As can be seen from the results shown in Tables 1 to 5 above, the α ₁ receptor blocker has an effect of remarkably suppressing retinal nerve cultured cell death (apoptosis). Therefore, α ₁ receptor blockers are used as protective agents for optic nerve cells such as retinal ganglion cells, for example, normal tension glaucoma and retinal vascular occlusion, diabetic retinopathy, ischemic optic neuropathy, macular degeneration, retinitis pigmentosa. It is useful as a prophylactic or therapeutic agent for retinal diseases represented by infectious diseases and Leber's disease.

[0032]

EFFECTS OF THE INVENTION From the results of pharmacological tests, α such as bunazosin
_1- receptor blockers have optic nerve protective action and are represented by normal tension glaucoma and retinal vascular occlusion, diabetic retinopathy, ischemic optic neuropathy, macular degeneration, retinitis pigmentosa, Leber's disease, etc. It is useful as a therapeutic agent for retinal diseases. Therefore, the present invention provides an optic nerve protecting agent containing an α ₁ receptor blocker as an active ingredient.

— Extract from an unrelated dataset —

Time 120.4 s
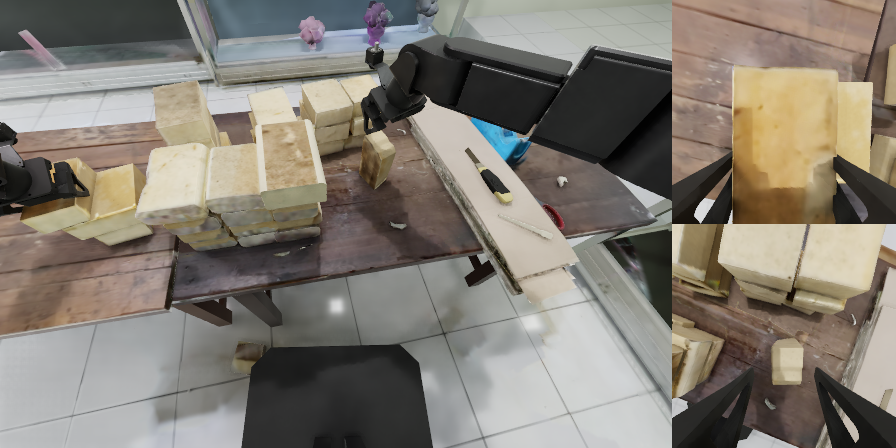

─────────────────────────────────────────────────── ─── Continuation of front page (51) Int.Cl. ⁷ Identification code FI theme code (reference) A61P 3/10 A61P 3/10 9/10 9/10 27/02 27/02 27/06 27/06 43 / 00 111 43/00 111 // C07D 239/95 C07D 239/95 249/16 249/16 295/08 295/08 A 405/12 405/12 (72) Inventor Hideaki Hara 8916 Takayama-cho, Ikoma-shi, Nara −16 Santen Pharmaceutical Co., Ltd. Research Laboratories (72) Inventor Wakana Goto 8916 Takayamacho, Ikoma City, Nara Prefecture 1616 Santen Pharmaceutical Co., Ltd. Research Laboratories F Term (reference) 4C063 AA01 BB09 CC73 CC75 CC82 DD31 EE01 4C084 AA02 AA17 DC50 MA35 MA37 MA41 MA52 MA58 MA66 NA14 ZA331 ZA361 ZC202 ZC351 ZC412 4C086 AA01 AA02 BC50 BC54 BC61 GA02 GA07 GA12 MA01 MA04 NA14 ZA33 ZA36 ZC20 ZC35 ZC41

Claims (10)

[Claims] 1. A optic nerve cell protective agent comprising an α ₁ receptor blocker as an active ingredient. Wherein alpha ₁ receptor blockers, optic nerve cell protective agent according to claim 1, wherein the alpha ₁ receptor blocker with basic heterocyclic rings in the chemical structure. 3. The optic nerve cell protecting agent according to claim 1, wherein the α ₁ receptor blocker is bunazosin, prazosin, terazosin, naphthopidil, doxazosin, trimazosin or dapiprazole. 4. The optic nerve cell protective agent according to claim 1, wherein the optic nerve cells are retinal ganglion cells. 5. The optic nerve cell protective agent according to claim 1, which is used for prevention or treatment of eye diseases. 6. The protective agent for optic nerve cells according to claim 5, wherein the eye disease is normal tension glaucoma. 7. The eye disease is retinal vascular occlusion, diabetic retinopathy,
The optic nerve cell protective agent according to claim 5, which is ischemic optic neuropathy, macular degeneration, retinitis pigmentosa or Leber's disease. 8. A therapeutic or prophylactic agent for visual field disorders based on the action of protecting optic nerve cells, which comprises an α ₁ receptor blocker as an active ingredient. 9. alpha ₁ receptor blockers, therapeutic or prophylactic agent for visual field loss in claim 8, wherein the alpha ₁ receptor blocker with basic heterocyclic rings in the chemical structure. 10. The therapeutic or prophylactic agent for visual field disorders according to claim 8, wherein the α ₁ receptor blocker is bunazosin, prazosin, terazosin, naphthopidil, doxazosin, trimazosin or dapiprazole.